Banana orbits on the \(R-x_3\) plane computed by different methods with \(T=3.75\times 10^4\), \(h=0.2\) and \(h=20\). In the left picture, the scattered dots correspond to \(h=20\), whereas the thick-peeled banana corresponds to \(h=0.2\). In the centre and right pictures, the results for \(h=0.2\) and \(h=20\) are indistinguishable

3.2 Order of accuracy

We test the numerical accuracy of modified Boris algorithm with large time step by applying the scheme to the example in [9]. We have the electric field

$$\begin{aligned} E(x)=-\nabla \phi (x) \quad \text {with the potential }\ \phi (x)=x_1^3-x_2^3+\frac{1}{5}x_1^4+x_2^4+x_3^4, \end{aligned}$$

the magnetic field

$$\begin{aligned} B(x)=\frac{1}{2\varepsilon } \begin{pmatrix} x_2-x_3\\ x_1+x_3\\ x_2-x_1 \end{pmatrix}, \end{aligned}$$

and we take initial values

$$\begin{aligned} x(0)=(0.0, 1.0, 0.1)^\top ,\quad {\dot{x}}(0)=(0.09,0.55,0.3)^\top . \end{aligned}$$

Figure 2 shows the absolute errors in x, \(v_\parallel \) and \(v_\perp \) at time \(t=1\) versus \(\varepsilon \) for various h. It is observed that the errors in x and \(v_\parallel \) tend to a constant error level proportional to \(h^2\), which is in accordance with our theoretical result in Theorem 2.1.

Fig. 2
figure 2

Global error versus \(\varepsilon \) (\(\varepsilon =1/2^j,j=13,\cdots 22\)) with different h for the modified Boris algorithm

4 Modulated Fourier expansions and proof of Theorem 2.1

Theorem 2.1 will be proved by comparing the modulated Fourier expansions of the exact and numerical solutions. Modulated Fourier expansions have previously been used in the analysis of numerical methods for oscillatory differential equations, see [7, 12] and numerous further papers, and lately also for charged-particle dynamics in a strong magnetic field [9,10,11, 20, 21]. Incidentally, modulated Fourier expansions (though not under this name) were used for studying the gyration of charged particles by Kruskal [14] as early as 1958.

The analysis given here builds on that of [9] for the exact solution in the situation of a strong non-uniform magnetic field and on that of [10] for the Boris method with large step sizes in the situation of a mildly non-uniform strong magnetic field.

In this section we give the modulated Fourier expansions of the exact solution (Theorem 4.1) and of the numerical solution (Theorem 4.2), including explicit expressions for the differential equations of the dominant modulation functions.

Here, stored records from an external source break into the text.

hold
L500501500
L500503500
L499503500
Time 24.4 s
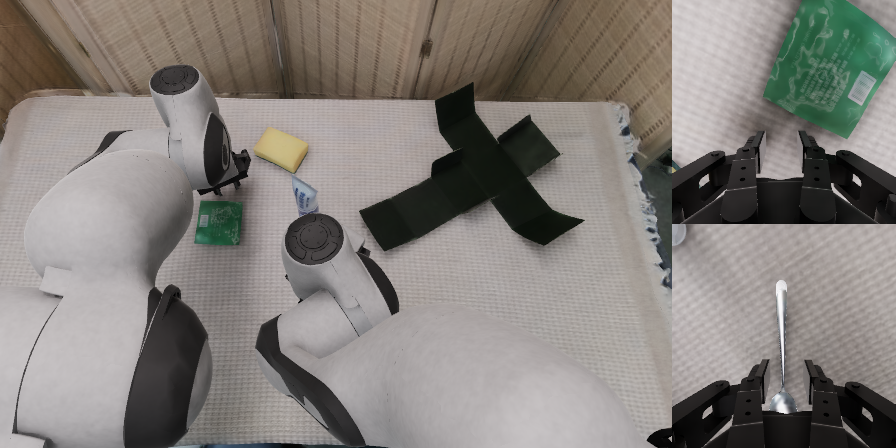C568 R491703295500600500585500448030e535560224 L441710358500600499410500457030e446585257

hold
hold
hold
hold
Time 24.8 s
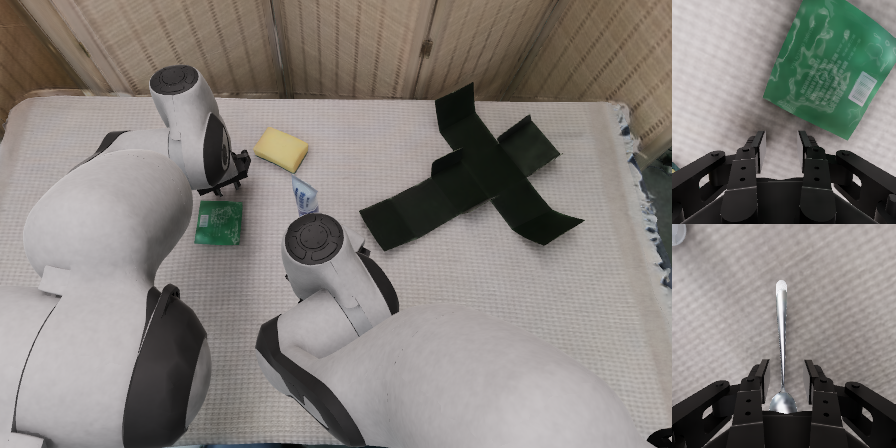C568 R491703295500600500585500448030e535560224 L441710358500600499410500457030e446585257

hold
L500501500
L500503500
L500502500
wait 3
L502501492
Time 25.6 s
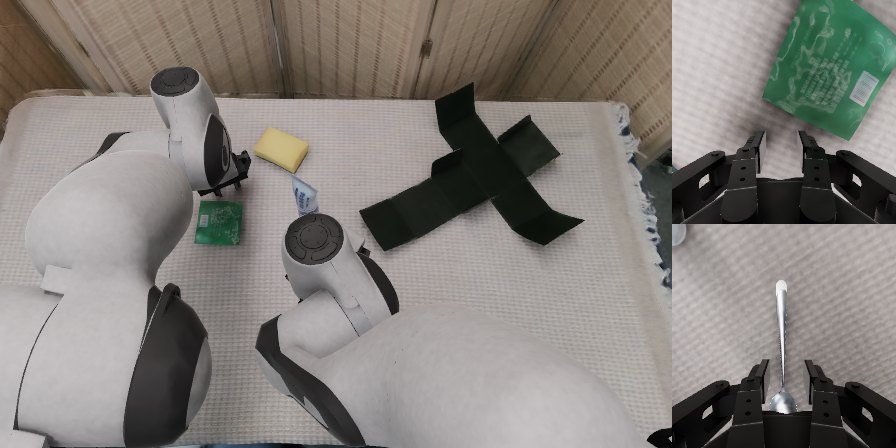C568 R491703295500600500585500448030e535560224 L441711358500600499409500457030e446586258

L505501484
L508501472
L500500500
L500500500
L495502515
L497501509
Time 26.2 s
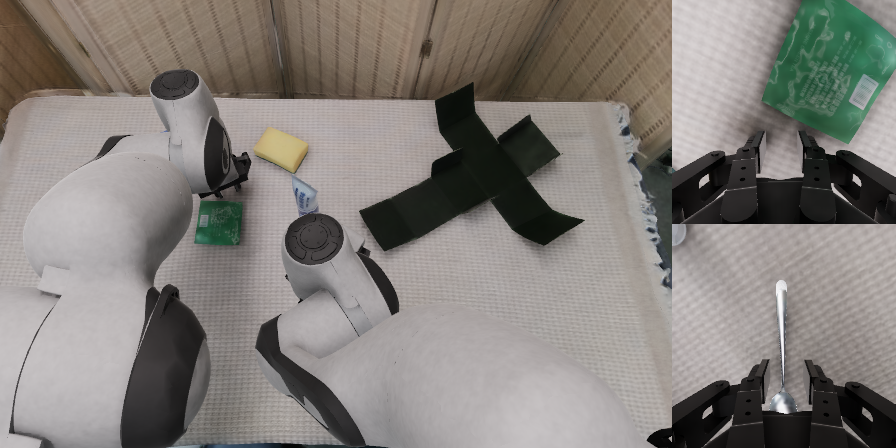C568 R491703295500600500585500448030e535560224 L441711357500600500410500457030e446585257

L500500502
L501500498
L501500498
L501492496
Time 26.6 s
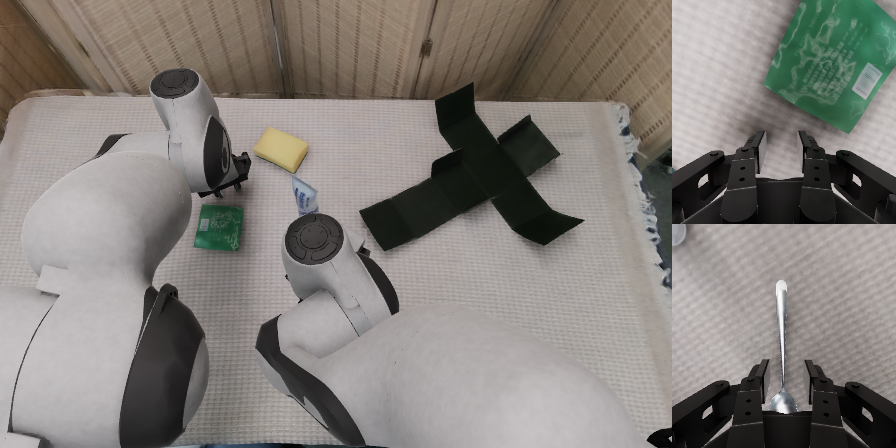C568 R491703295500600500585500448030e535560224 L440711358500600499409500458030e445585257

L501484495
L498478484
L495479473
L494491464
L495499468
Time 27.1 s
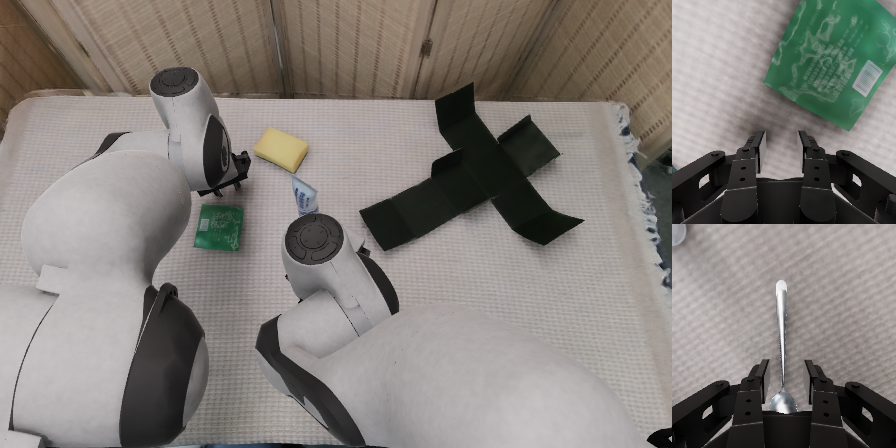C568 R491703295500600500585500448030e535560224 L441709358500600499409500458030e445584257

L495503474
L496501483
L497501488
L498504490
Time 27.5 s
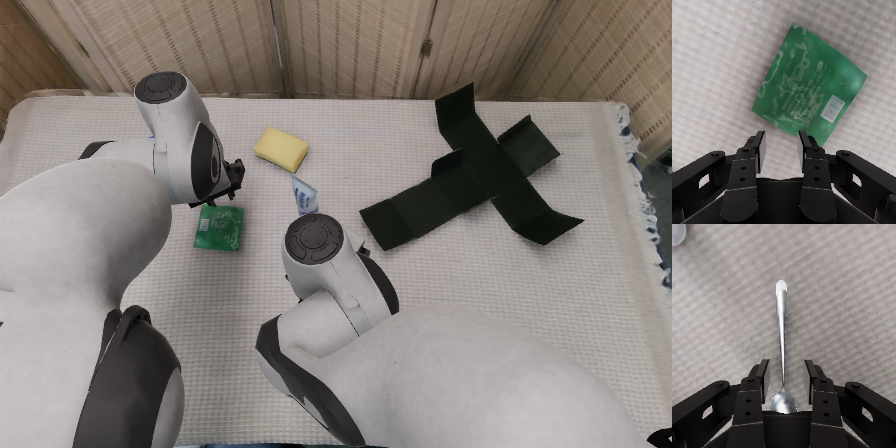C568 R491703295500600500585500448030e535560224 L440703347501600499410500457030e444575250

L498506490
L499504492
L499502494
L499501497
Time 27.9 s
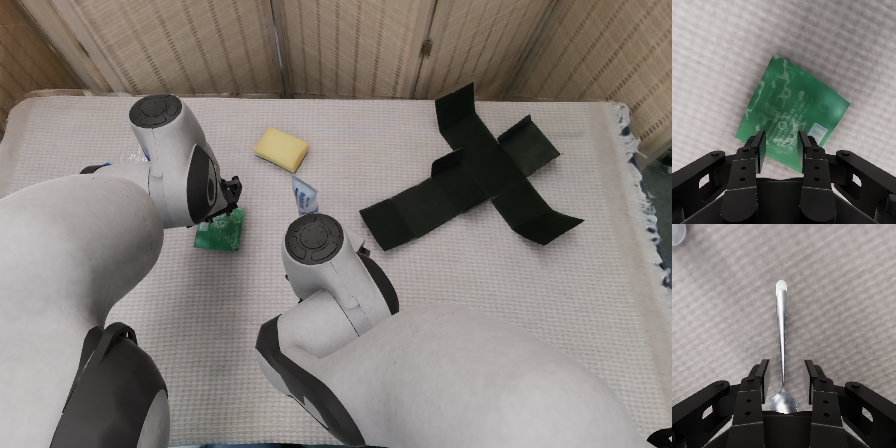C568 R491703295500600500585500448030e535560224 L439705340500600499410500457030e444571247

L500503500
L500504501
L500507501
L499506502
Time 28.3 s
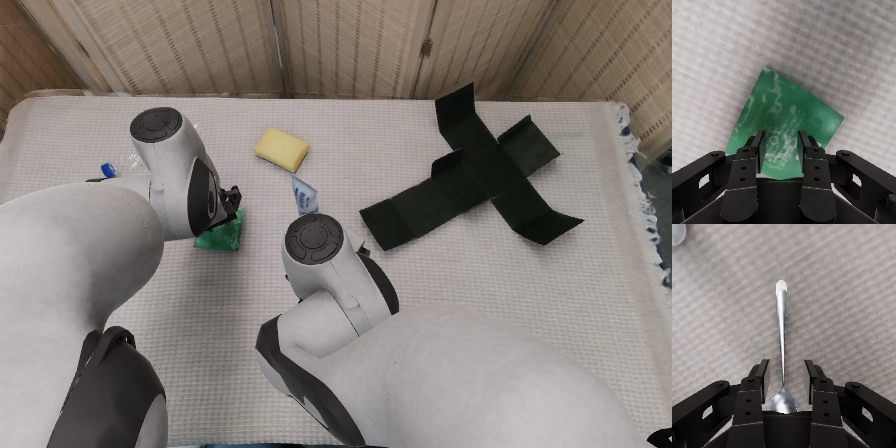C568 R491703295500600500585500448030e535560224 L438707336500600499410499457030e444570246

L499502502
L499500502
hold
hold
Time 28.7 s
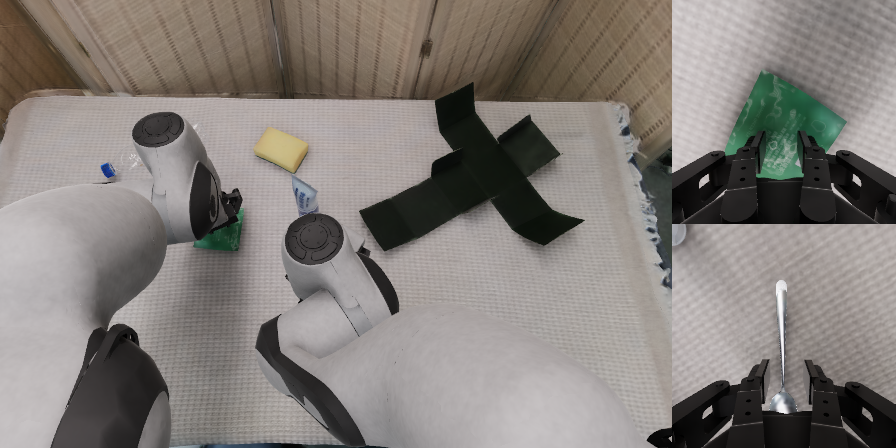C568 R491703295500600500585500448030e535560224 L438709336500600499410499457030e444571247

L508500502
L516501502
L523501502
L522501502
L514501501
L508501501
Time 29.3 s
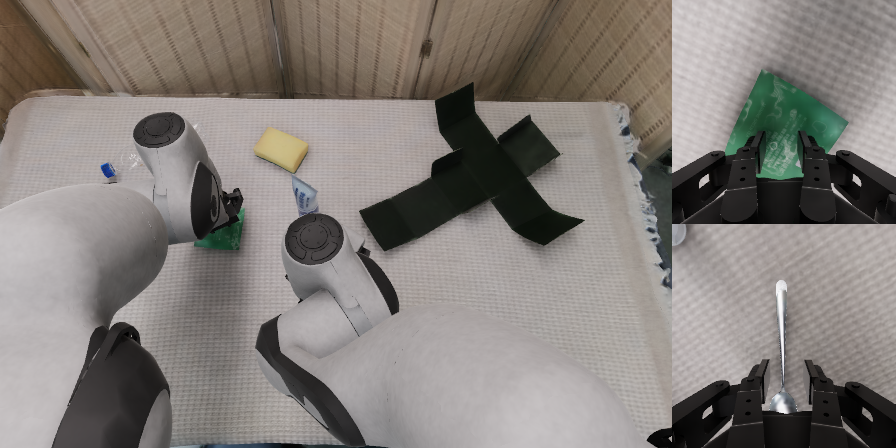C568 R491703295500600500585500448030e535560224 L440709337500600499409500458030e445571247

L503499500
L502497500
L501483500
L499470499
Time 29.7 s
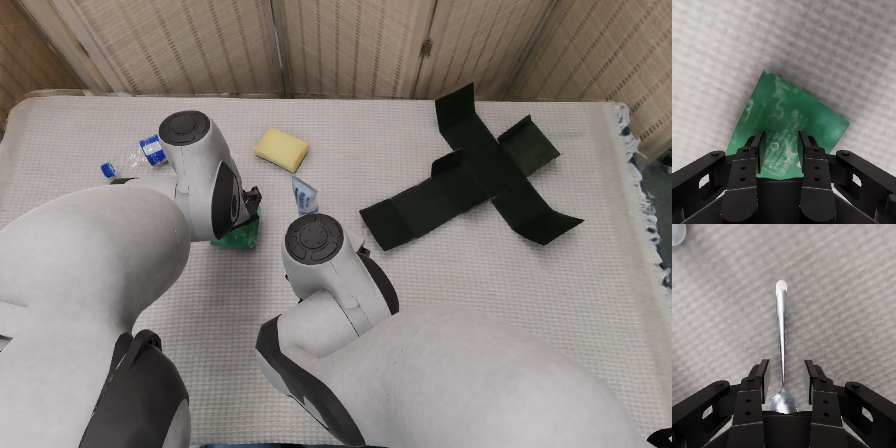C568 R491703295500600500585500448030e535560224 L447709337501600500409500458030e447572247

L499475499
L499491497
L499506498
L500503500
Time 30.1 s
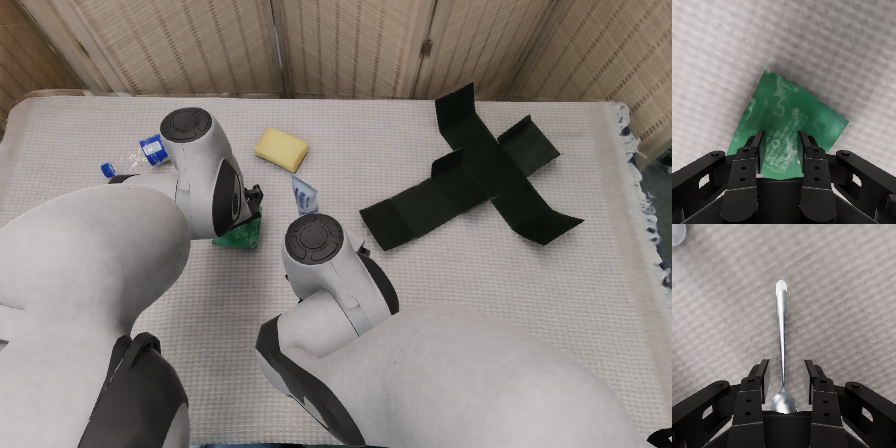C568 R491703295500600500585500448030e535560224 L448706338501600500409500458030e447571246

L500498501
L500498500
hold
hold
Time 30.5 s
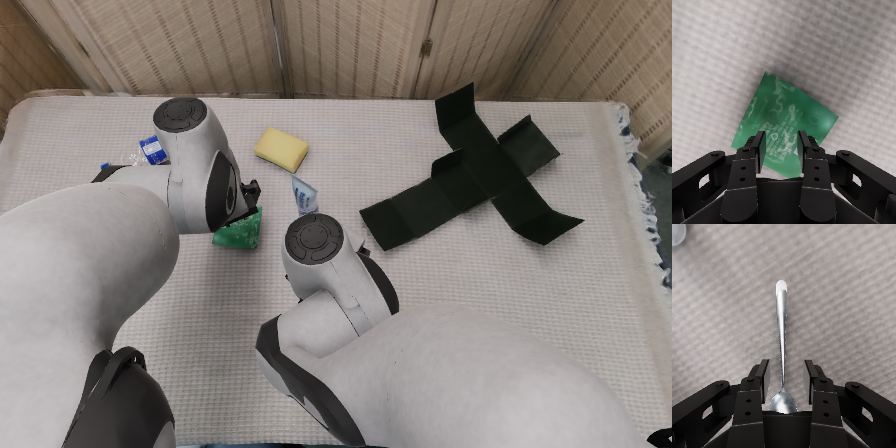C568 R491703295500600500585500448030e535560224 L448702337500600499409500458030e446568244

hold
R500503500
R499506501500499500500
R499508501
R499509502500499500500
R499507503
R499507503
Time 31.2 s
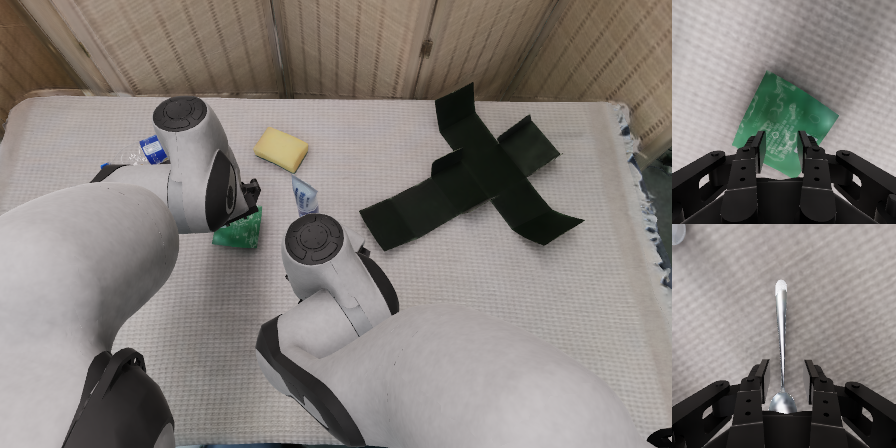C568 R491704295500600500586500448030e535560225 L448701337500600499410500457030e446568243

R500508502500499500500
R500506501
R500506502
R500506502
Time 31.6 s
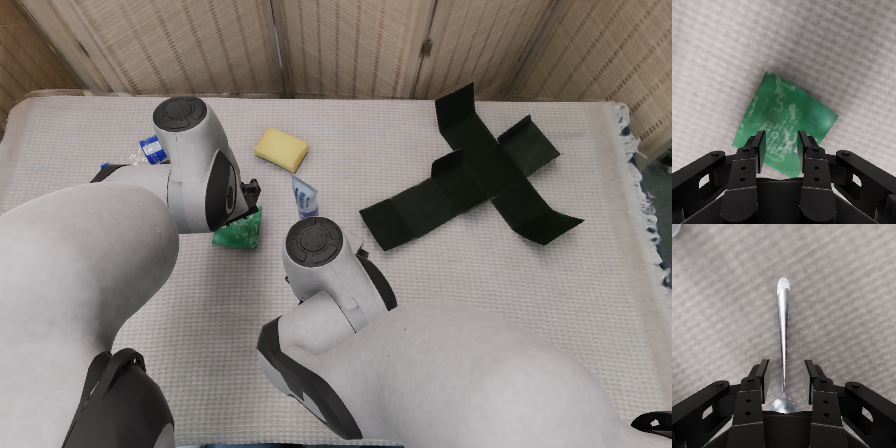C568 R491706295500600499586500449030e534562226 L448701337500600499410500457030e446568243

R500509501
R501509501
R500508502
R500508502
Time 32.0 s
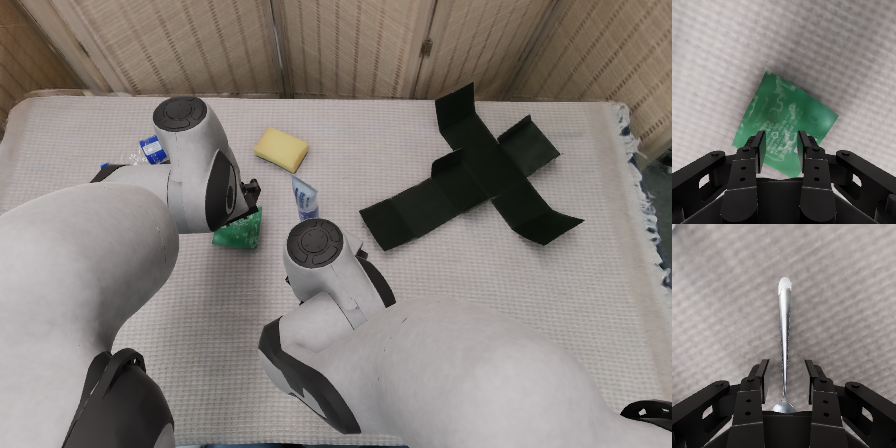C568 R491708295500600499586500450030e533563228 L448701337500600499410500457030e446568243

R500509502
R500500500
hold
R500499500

The analysis identifies the additional term in the modified Boris algorithm as the additional term appearing for the motion of the guiding centre in the modulated Fourier expansion that is missed by the standard Boris algorithm. This explains the excellent behaviour of the algorithm. The proof of Theorem 2.1 is then obtained by a comparison of Theorems 4.1 and 4.2.

4.1 Modulated Fourier expansion of the exact solution

We write the solution of (2.1) as

$$\begin{aligned} x(t)\approx \sum _{k\in {\mathbb {Z}}}z^k(t)\,{\textrm{e}}^{{{\textrm{i}}}k\varphi (t)/\varepsilon }, \qquad 0\le t \le T, \end{aligned}$$

with piecewise smooth modulation functions \(z^k\) and phase function \(\varphi \) for which all time derivatives are bounded independently of \(\varepsilon \), except at the discontinuities of \(z^k\) and \(\dot{\varphi }\) at integral multiples \(t=n\varepsilon \) with jumps of size \(O(\varepsilon ^N)\), for an arbitrarily chosen integer \(N>1\). The phase satisfies \({\dot{\varphi }}(t)/\varepsilon =|B(z^0(t))|\) and \(z^0(t)\) is the guiding centre at time t (defined up to \(O(\varepsilon ^N)\)).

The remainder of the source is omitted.